Reputation: 51
I have an issue where I am compiling datasets from multiple sources where they have the same kind of data I need, but the column names are different! So I am trying to figure out how to compile all of this data in a single function where I can select the column names I want based on a ranking system since the column names vary for what I want to be included.
While I'm not sure how to create a proper reproducible example for this specific issue, I came up with this dataset with three dataframes with similar variables but with different names. The goal is to create a ranking system for which variables are selected (or renamed).
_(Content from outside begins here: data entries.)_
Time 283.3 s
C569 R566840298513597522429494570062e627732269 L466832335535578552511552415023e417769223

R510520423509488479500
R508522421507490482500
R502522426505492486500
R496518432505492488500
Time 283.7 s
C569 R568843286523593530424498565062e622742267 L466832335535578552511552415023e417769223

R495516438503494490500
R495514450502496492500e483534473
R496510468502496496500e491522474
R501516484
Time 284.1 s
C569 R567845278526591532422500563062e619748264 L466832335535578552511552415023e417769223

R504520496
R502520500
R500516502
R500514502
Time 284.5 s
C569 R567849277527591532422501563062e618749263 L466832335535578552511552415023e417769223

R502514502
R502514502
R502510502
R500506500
As an example, if dataset1 has Temp1, Temp2, Temp3, and Temp4; and dataset2 has T_1_1_1, T_1_1_2, T_1_1_3, and T_1_1_4, I would like to select "Temp1" and "T_1_1_1" before the others. Assume other datasets could have a mix of these or other times of variables names (there will be multiple variables that start with "T").
I am compiling data from over 100 datasets so variability is a issue I am facing with this.
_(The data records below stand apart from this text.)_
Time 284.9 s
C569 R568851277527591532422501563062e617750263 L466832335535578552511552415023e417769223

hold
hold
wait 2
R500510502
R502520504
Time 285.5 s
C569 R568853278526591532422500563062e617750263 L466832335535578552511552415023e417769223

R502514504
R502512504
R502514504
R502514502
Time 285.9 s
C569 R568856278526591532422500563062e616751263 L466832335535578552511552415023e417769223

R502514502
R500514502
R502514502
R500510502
More specifically, I want to create some kind of ranking system to select column names like this based on my example below:
Select values closest to T_1_1_1 first out of variables with this format: T_1_1, T_1_2, T_1_3, T_1_4, T_1_5
Select values closest to Temp1 first out of variables with this format: Temp1, Temp2, Temp3, Temp4
Select values closest to P first out of variables with this format: P, P1, P2, P3, P4, P5, P6, P7
Select values closest to P_FI_1 first out of variables with this format: P_FI_1, P_FI_2, P_FI_3, P_FI_4, P_FI_5, P_FI_6, P_FI_7,
I think I need something from dplyr with rename_at() with any_of() (such as seen here: https://dplyr.tidyverse.org/reference/rename.html) but I'm not sure how to get this to work for my particular problem.
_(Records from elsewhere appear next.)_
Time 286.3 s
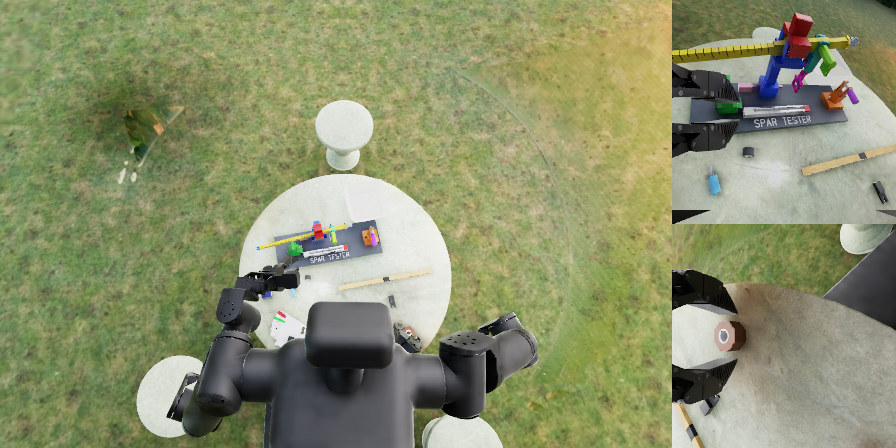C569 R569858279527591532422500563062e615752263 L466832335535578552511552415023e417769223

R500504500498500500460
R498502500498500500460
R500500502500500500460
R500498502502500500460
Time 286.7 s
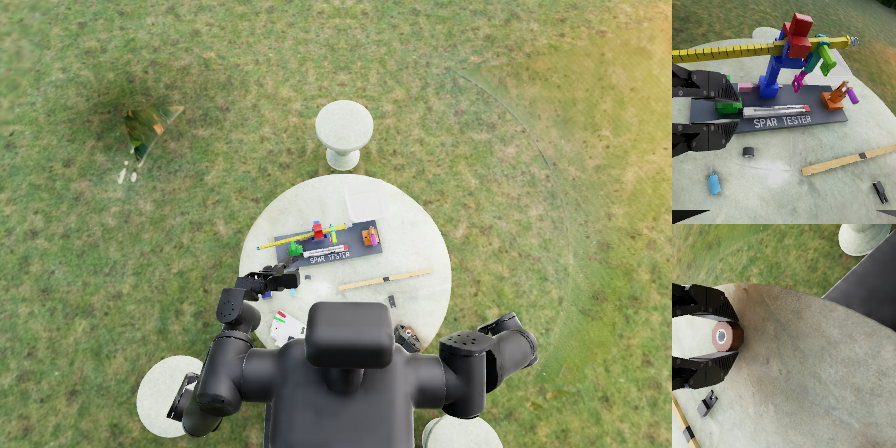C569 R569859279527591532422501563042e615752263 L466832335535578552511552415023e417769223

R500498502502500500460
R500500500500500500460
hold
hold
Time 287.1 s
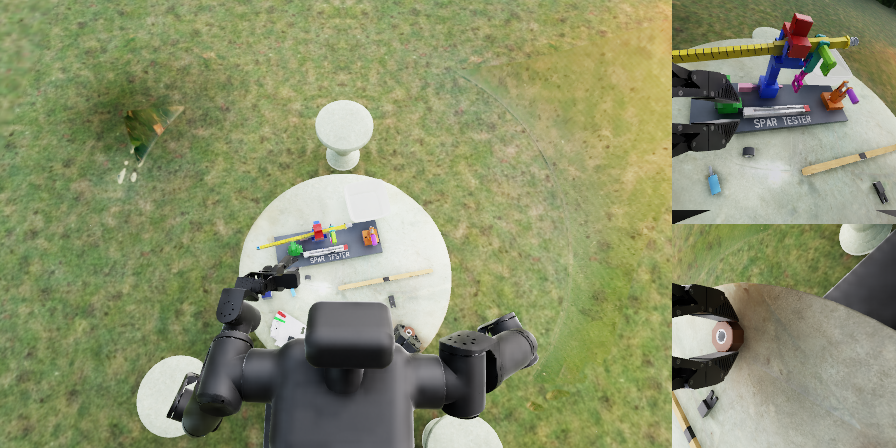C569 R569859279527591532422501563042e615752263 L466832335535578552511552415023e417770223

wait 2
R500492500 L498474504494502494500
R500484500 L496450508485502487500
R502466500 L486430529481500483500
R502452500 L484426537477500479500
Any help would be greatly appreciated!
library(dplyr)
#Dataset 1
dataset1 <- as_tibble(iris) # so it prints a little nicer
#goal: have it pull Temp1, P3, S2_1 out of all possible options
dataset1$Temp1 <- sample(50, size = nrow(dataset1), replace = TRUE)
dataset1$Temp2 <- sample(50, size = nrow(dataset1), replace = TRUE)
dataset1$Temp3 <- sample(50, size = nrow(dataset1), replace = TRUE)
dataset1$Temp4 <- sample(50, size = nrow(dataset1), replace = TRUE)
dataset1$P6 <- sample(50, size = nrow(dataset1), replace = TRUE)
dataset1$P7 <- sample(50, size = nrow(dataset1), replace = TRUE)
dataset1$P3 <- sample(50, size = nrow(dataset1), replace = TRUE)
dataset1$P4 <- sample(50, size = nrow(dataset1), replace = TRUE)
#Dataset #2
dataset2 <- as_tibble(iris) # so it prints a little nicer
#goal: have it pull T_1_1, P_FI_3, S_1_6 out of all possible options
dataset2$T_1_1 <- sample(50, size = nrow(dataset2), replace = TRUE)
dataset2$T_1_2 <- sample(50, size = nrow(dataset2), replace = TRUE)
dataset2$T_1_3 <- sample(50, size = nrow(dataset2), replace = TRUE)
dataset2$T_1_4 <- sample(50, size = nrow(dataset2), replace = TRUE)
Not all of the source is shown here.